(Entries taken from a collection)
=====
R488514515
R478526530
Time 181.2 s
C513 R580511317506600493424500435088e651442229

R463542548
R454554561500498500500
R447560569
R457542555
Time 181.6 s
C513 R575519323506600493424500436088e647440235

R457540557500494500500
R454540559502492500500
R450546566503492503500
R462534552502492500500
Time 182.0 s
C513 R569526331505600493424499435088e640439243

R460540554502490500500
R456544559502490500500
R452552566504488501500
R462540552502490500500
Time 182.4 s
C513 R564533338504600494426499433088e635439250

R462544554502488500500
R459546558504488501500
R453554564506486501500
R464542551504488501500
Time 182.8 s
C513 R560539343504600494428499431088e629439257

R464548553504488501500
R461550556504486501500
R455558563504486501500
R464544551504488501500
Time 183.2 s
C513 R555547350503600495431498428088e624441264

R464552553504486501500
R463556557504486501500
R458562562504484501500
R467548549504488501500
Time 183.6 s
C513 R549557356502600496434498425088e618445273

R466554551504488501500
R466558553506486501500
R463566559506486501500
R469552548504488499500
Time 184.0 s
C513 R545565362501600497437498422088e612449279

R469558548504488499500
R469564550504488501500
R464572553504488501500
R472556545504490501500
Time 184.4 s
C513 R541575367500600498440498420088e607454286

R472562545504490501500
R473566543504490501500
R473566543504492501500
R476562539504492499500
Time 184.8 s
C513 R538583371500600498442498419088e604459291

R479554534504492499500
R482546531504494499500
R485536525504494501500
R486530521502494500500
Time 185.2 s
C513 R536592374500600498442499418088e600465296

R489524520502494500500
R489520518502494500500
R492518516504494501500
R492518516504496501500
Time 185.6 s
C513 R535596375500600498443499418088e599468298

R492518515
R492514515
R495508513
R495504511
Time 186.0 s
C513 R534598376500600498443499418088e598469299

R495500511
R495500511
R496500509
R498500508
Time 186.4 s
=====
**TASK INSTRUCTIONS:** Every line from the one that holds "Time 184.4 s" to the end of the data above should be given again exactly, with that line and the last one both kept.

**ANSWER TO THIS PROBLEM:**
Time 184.4 s
C513 R541575367500600498440498420088e607454286

R472562545504490501500
R473566543504490501500
R473566543504492501500
R476562539504492499500
Time 184.8 s
C513 R538583371500600498442498419088e604459291

R479554534504492499500
R482546531504494499500
R485536525504494501500
R486530521502494500500
Time 185.2 s
C513 R536592374500600498442499418088e600465296

R489524520502494500500
R489520518502494500500
R492518516504494501500
R492518516504496501500
Time 185.6 s
C513 R535596375500600498443499418088e599468298

R492518515
R492514515
R495508513
R495504511
Time 186.0 s
C513 R534598376500600498443499418088e598469299

R495500511
R495500511
R496500509
R498500508
Time 186.4 s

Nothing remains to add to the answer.